A scalable storage system must be physically and architecturally capable of growing in capacity and performance. The Sun StorEdge A5000, with its ability to deliver over 10,000 uncached I/O operations per second, and over 95 MB/second of sustained transfer rate can easily meet the requirements of most applications. For those that require more, multiple Sun StorEdge A5000 units can be combined. Table 3-1 shows the maximum tested and supported storage capacity of Sun's server systems equipped with Sun StorEdge A5000 subsystems.

Maximum Sun StorEdge A5000 127 GB Arrays Maximum Sun StorEdge A5000 509 GB Arrays Maximum Total Capacity
Sun Enterprise Server 3000
24
6
3 TB
Sun Enterprise Server 4000
48
12
6 TB
Sun Enterprise Server 5000
48
12
6 TB
Sun Enterprise Server 6000
72
18
9 TB
Sun Enterprise Server 10000
-
24
12 TB
SPARCserver 2000/2000E
72
18
9 TB
SPARCserver 1000/1000E
8
2
1 TB

Table 3-1: With the Sun StorEdge A5000, Sun servers can deliver very large on-line storage capacities

With dual 100 MB/second, full duplex ports, the Fibre Channel Arbitrated Loop interface of the Sun StorEdge A5000 ensures that there are no bottlenecks in the link between the host and the storage system. Fibre Channel's ability to connect with high speed switched communications "fabrics" enables today's sophisticated Sun StorEdge A5000 to become part of very large intelligent storage network systems.

Specifications and Standards

The Sun StorEdge A5000 meets all relevant domestic and international agency safety, ergonomics, EMI, and environmental requirements.

The Sun StorEdge A5000 also conforms to all related industry standards, including:

4. Sun StorEdge A5000 Software

Disk arrays have managed to earn a reputation for high performance and reliability, but generally at the cost of flexibility and administration ease. Reconfiguring arrays in response to new requirements or system faults is often complex and time-consuming. Understanding this, Sun was determined to make the management of the Sun StorEdge A5000 more straightforward than competing products, while at the same time using array configuration, management, and monitoring software to further increase the reliability, serviceability, capacity, and performance of the entire system.

Sun Enterprise Volume Manager

Sun Enterprise Volume Manager is a software management solution that helps users manage disks and disk arrays connected to Sun systems, enabling users to more easily address their storage management, administration, availability, and performance needs:

Administrators configure and control Sun StorEdge A5000 arrays using Sun Enterprise Volume Manager. With a graphical interface that includes pull down and cascading menus, forms, and dialogue boxes, the Volume Manager also includes an extensive context-sensitive help facility to assist users.

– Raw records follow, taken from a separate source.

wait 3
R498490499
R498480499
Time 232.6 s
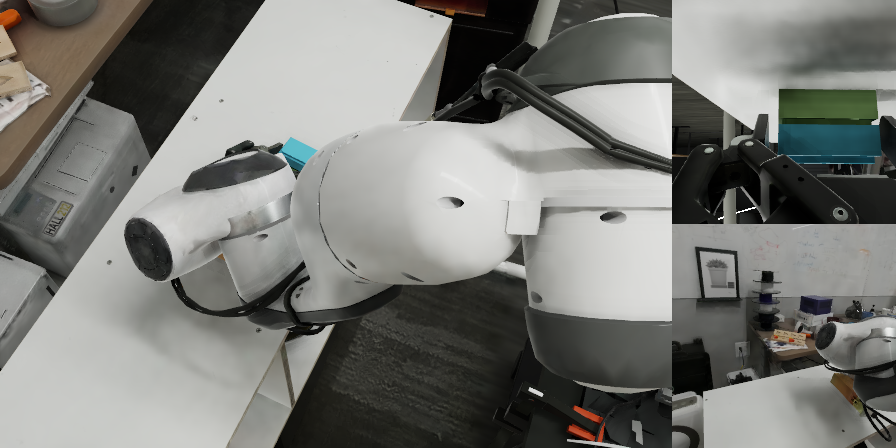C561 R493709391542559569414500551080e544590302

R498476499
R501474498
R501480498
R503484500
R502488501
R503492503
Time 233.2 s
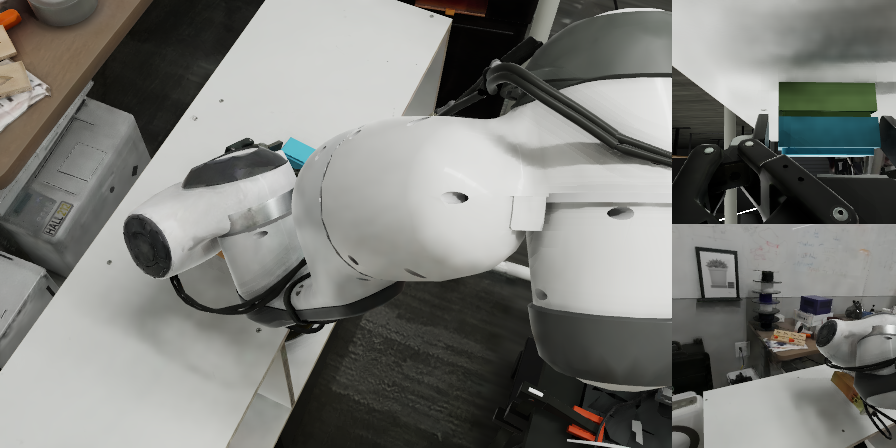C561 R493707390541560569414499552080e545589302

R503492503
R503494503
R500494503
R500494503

With the Volume Manager, it is easy to quickly identify and eliminate disk I/O bottlenecks. Forms can be displayed which show the total number of I/O operations, percentages of read and writes, and total blocks read. Volume traffic can also be indicated by color, green being least busy, yellow warning of increasing activity, and red indicating a possible performance bottleneck. The Volume Manager software enables administrators to identify and correct problems on-line without disrupting the work of users or applications, resulting in greater system availability and better overall throughput. Hot spots can be eliminated by simply dragging them closer together to reduce seek latency, moving a them to other, less-used disks, or adjusting the organization of a RAID group.

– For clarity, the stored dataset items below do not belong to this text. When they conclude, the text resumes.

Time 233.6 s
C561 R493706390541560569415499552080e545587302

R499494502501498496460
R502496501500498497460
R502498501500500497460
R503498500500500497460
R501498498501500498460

The Sun Enterprise Volume Manager also simplifies and streamlines routine tasks such as backup. Using the snapshot operation to create a mirror of an existing volume, a consistent copy of an original volume can be made at the time the snapshot was begun. The snapshot volume can then be used to make a backup of the original volume without interrupting access to it. Once the backup is completed, the snapshot volume can be removed.

In order to provide a single, consistent interface for disk administration, the Volume Manager can be used to control all disks connected to a system, including those not contained in a Sun StorEdge A5000 enclosure. The only restrictions are that there must be at least one Sun StorEdge A5000 on the system, and that striped data configurations (RAID 0, 0+1, and 5) cannot be comprised of a combination of Sun StorEdge A5000 disks and other external disk drives.

Using Volume Manager Volumes

Once volumes have been created, they can be used in the same manner as physical partitions. The Volume Manager hides all details of disk configuration and RAID groups from applications, databases, and file systems. Regardless of the underlying configuration, volumes appear as partitions. This means that applications can exploit the performance, capacity, and reliability of the Sun StorEdge A5000 without modification. File systems can be created on them, or they may be used as raw devices by applications such as database management systems. The Volume Manager even allows the UNIX® root partition to be placed on a volume. Once created, volumes can be reorganized whenever necessary. This "on-the-fly" reorganization enables administrators to change volume or file system size, add mirrors, and perform other tasks without interrupting users.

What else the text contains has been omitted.